News ID: 255207
Published: 0325 GMT July 03, 2019

Obesity 'causes more cases of some cancers than smoking' in UK

Obesity 'causes more cases of some cancers than smoking' in UK

Obesity now causes more cases of four common cancers in the UK than smoking, according to a charity.

Cancer Research UK says bowel, kidney, ovarian and liver cancers are more likely to have been caused by being overweight than by smoking tobacco, BBC wrote.

It said millions are at risk of cancer because of their weight and that obese people outnumber smokers two to one.

It comes as Tory leadership contender Boris Johnson vowed not to extend the sugar tax without a review.

When asked about plans to extend the so-called ‘sugar tax’ on soft drinks to milkshakes, Johnson mocked his own weight and said he was ‘very, very reluctant’ to impose taxes that ‘clobber those who can least afford it’.

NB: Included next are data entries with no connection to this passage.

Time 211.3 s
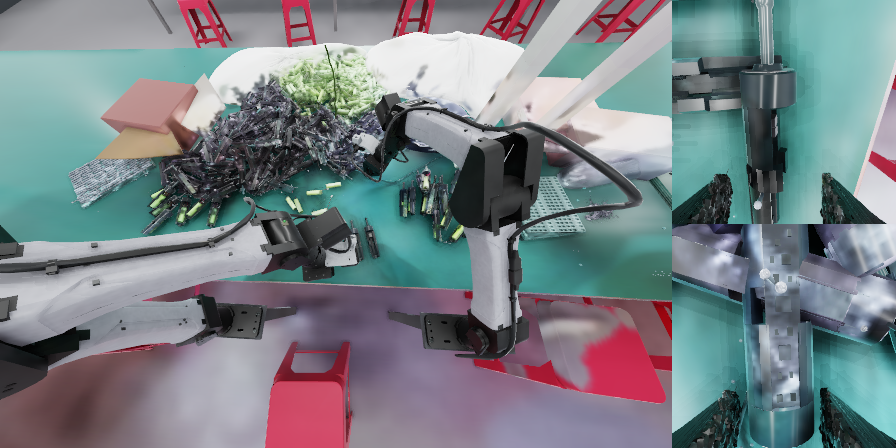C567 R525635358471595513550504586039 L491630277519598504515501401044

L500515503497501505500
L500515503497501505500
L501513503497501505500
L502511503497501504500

He suggested we "encourage people to walk, cycle and generally do more exercise".

Meanwhile, Cancer Research UK's new billboard campaign, which highlights the obesity-cancer risk, has been criticized for fat-shaming.

It is not the first time the charity has been accused of fat-shaming.

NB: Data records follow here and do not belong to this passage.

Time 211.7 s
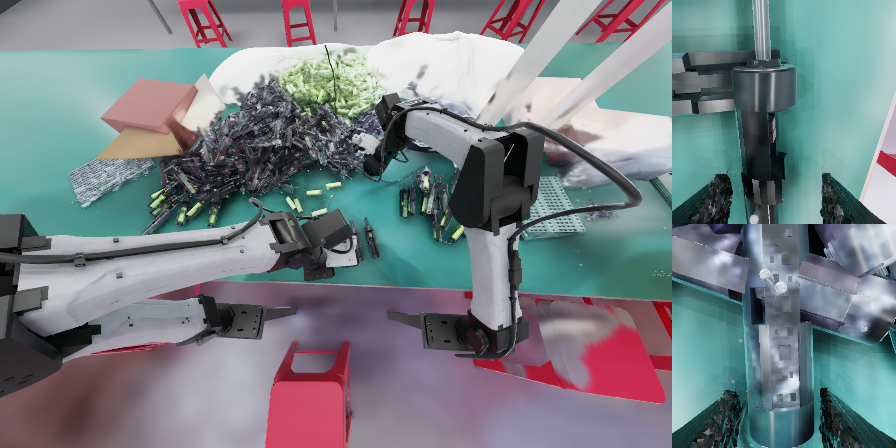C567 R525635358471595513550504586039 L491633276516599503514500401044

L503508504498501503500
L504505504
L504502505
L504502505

In February, comedian and campaigner Sofie Hagen took to Twitter to criticize the campaign.

Cancer Research UK said it is not about blaming people for being overweight.

Nor is it suggesting that smoking and obesity are directly comparable in terms of cancer risk. Both increase a person's risk.

Smoking remains the UK's leading preventable cause of cancer overall. Obesity ranks second, said Cancer Research UK.

But while smoking rates are decreasing, obesity is increasing, which health experts agree is concerning.

About a third of UK adults are obese.

In the UK, there are about:

● 13.4 million obese adults who do not smoke.

● 6.3 million adult smokers who are not obese.

● 1.5 million obese adult smokers


While the link between obesity and cancer is well established, the biological mechanisms behind it are not yet fully understood.

Fat cells make extra hormones and growth factors that tell cells in the body to divide more often. This increases the chance of cancerous cells being made.

Physical activity probably plays a role too, experts say.

Being overweight or obese does not mean a person will definitely develop cancer but it does raise their risk.

And this risk is higher the more weight a person gains and the longer they are overweight.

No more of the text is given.